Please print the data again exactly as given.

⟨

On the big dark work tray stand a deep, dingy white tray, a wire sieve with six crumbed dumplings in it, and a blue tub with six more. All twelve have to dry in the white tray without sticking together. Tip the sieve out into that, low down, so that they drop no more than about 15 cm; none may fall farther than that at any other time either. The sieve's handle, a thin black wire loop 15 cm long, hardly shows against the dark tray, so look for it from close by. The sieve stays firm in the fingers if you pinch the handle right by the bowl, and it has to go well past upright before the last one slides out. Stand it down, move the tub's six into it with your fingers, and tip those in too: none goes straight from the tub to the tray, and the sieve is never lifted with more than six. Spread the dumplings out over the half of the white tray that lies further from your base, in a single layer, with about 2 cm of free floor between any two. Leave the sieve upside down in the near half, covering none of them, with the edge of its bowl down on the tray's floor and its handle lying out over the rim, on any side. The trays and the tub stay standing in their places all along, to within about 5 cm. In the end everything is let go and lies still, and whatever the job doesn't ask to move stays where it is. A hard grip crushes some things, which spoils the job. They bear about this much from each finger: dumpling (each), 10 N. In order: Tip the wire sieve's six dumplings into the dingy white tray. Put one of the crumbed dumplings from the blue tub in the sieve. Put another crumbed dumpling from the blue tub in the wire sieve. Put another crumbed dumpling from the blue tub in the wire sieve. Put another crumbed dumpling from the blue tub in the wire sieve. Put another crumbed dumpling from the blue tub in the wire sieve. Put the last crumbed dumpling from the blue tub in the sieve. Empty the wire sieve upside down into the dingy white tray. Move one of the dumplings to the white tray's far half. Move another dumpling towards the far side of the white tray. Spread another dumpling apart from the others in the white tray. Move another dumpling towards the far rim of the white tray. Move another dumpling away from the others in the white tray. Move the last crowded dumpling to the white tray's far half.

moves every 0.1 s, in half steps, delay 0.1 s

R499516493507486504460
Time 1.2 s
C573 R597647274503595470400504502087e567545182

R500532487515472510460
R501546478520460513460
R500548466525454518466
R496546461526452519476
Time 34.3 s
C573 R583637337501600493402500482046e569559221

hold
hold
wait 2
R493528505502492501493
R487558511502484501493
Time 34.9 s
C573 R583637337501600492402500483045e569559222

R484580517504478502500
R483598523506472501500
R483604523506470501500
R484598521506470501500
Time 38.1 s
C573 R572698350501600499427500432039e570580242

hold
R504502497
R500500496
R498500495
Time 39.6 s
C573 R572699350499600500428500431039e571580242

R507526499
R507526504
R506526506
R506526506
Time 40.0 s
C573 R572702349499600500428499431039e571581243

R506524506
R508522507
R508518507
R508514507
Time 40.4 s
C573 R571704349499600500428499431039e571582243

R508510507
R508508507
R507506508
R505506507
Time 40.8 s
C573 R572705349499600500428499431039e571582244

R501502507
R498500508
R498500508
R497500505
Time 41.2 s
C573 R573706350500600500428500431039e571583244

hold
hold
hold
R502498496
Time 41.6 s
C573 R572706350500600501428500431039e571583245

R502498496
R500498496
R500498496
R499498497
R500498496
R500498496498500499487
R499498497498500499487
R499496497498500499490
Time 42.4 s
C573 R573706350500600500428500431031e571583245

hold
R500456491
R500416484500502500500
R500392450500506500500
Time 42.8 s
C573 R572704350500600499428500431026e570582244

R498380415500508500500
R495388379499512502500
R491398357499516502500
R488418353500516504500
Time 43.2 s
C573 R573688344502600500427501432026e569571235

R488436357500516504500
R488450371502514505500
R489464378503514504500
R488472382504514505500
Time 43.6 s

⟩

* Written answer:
On the big dark work tray stand a deep, dingy white tray, a wire sieve with six crumbed dumplings in it, and a blue tub with six more. All twelve have to dry in the white tray without sticking together. Tip the sieve out into that, low down, so that they drop no more than about 15 cm; none may fall farther than that at any other time either. The sieve's handle, a thin black wire loop 15 cm long, hardly shows against the dark tray, so look for it from close by. The sieve stays firm in the fingers if you pinch the handle right by the bowl, and it has to go well past upright before the last one slides out. Stand it down, move the tub's six into it with your fingers, and tip those in too: none goes straight from the tub to the tray, and the sieve is never lifted with more than six. Spread the dumplings out over the half of the white tray that lies further from your base, in a single layer, with about 2 cm of free floor between any two. Leave the sieve upside down in the near half, covering none of them, with the edge of its bowl down on the tray's floor and its handle lying out over the rim, on any side. The trays and the tub stay standing in their places all along, to within about 5 cm. In the end everything is let go and lies still, and whatever the job doesn't ask to move stays where it is. A hard grip crushes some things, which spoils the job. They bear about this much from each finger: dumpling (each), 10 N. In order: Tip the wire sieve's six dumplings into the dingy white tray. Put one of the crumbed dumplings from the blue tub in the sieve. Put another crumbed dumpling from the blue tub in the wire sieve. Put another crumbed dumpling from the blue tub in the wire sieve. Put another crumbed dumpling from the blue tub in the wire sieve. Put another crumbed dumpling from the blue tub in the wire sieve. Put the last crumbed dumpling from the blue tub in the sieve. Empty the wire sieve upside down into the dingy white tray. Move one of the dumplings to the white tray's far half. Move another dumpling towards the far side of the white tray. Spread another dumpling apart from the others in the white tray. Move another dumpling towards the far rim of the white tray. Move another dumpling away from the others in the white tray. Move the last crowded dumpling to the white tray's far half.

moves every 0.1 s, in half steps, delay 0.1 s

R499516493507486504460
Time 1.2 s
C573 R597647274503595470400504502087e567545182

R500532487515472510460
R501546478520460513460
R500548466525454518466
R496546461526452519476
Time 34.3 s
C573 R583637337501600493402500482046e569559221

hold
hold
wait 2
R493528505502492501493
R487558511502484501493
Time 34.9 s
C573 R583637337501600492402500483045e569559222

R484580517504478502500
R483598523506472501500
R483604523506470501500
R484598521506470501500
Time 38.1 s
C573 R572698350501600499427500432039e570580242

hold
R504502497
R500500496
R498500495
Time 39.6 s
C573 R572699350499600500428500431039e571580242

R507526499
R507526504
R506526506
R506526506
Time 40.0 s
C573 R572702349499600500428499431039e571581243

R506524506
R508522507
R508518507
R508514507
Time 40.4 s
C573 R571704349499600500428499431039e571582243

R508510507
R508508507
R507506508
R505506507
Time 40.8 s
C573 R572705349499600500428499431039e571582244

R501502507
R498500508
R498500508
R497500505
Time 41.2 s
C573 R573706350500600500428500431039e571583244

hold
hold
hold
R502498496
Time 41.6 s
C573 R572706350500600501428500431039e571583245

R502498496
R500498496
R500498496
R499498497
R500498496
R500498496498500499487
R499498497498500499487
R499496497498500499490
Time 42.4 s
C573 R573706350500600500428500431031e571583245

hold
R500456491
R500416484500502500500
R500392450500506500500
Time 42.8 s
C573 R572704350500600499428500431026e570582244

R498380415500508500500
R495388379499512502500
R491398357499516502500
R488418353500516504500
Time 43.2 s
C573 R573688344502600500427501432026e569571235

R488436357500516504500
R488450371502514505500
R489464378503514504500
R488472382504514505500
Time 43.6 s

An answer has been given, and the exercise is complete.